Network analysis uncovers the communication structure of SARS-CoV-2 spike protein identifying sites for immunogen design

Highlights

• The main hubs of communication of the protein are located in the NTD and CT0 regions

• The D614G variant is more resilient to disruption than the ancestral form

• Empirical model validation shows that a N317P substitution could impact ACE2 binding

• A network analysis approach could guide the design of effective immunogens

Summary

The COVID-19 pandemic, caused by the SARS-CoV-2 virus, has triggered myriad efforts to understand the structure and dynamics of this complex pathogen.
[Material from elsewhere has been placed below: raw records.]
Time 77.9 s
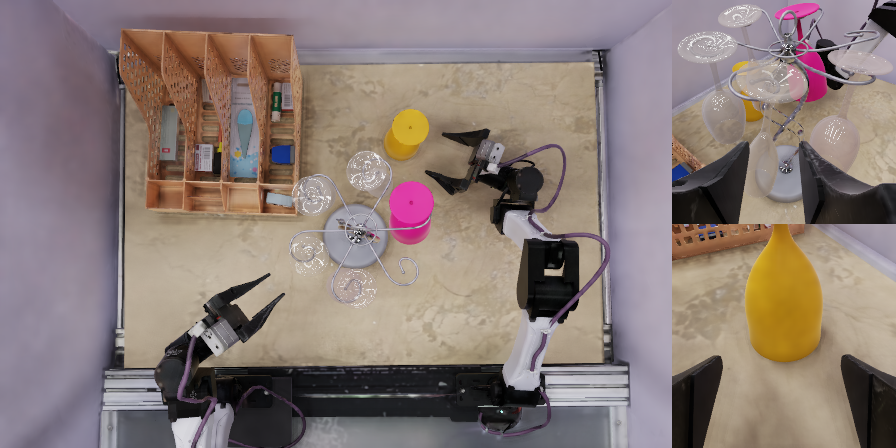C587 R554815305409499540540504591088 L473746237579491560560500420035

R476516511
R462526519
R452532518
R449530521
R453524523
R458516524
The spike glycoprotein of SARS-CoV-2 is a significant target for immunogens as it is the means by which the virus enters human cells, while simultaneously sporting mutations responsible for immune escape. These functional and escape processes are regulated by complex molecular-level interactions. Our study presents quantitative insights on domain and residue contributions to allosteric communication, immune evasion, and local- and global-level control of functions through the derivation of a weighted graph representation from all-atom MD simulations. Focusing on the ancestral form and the D614G-variant, we provide evidence of the utility of our approach by guiding the selection of a mutation that alters the spike’s stability. Taken together, the network approach serves as a valuable tool to evaluate communication “hot-spots” in proteins to guide design of stable immunogens.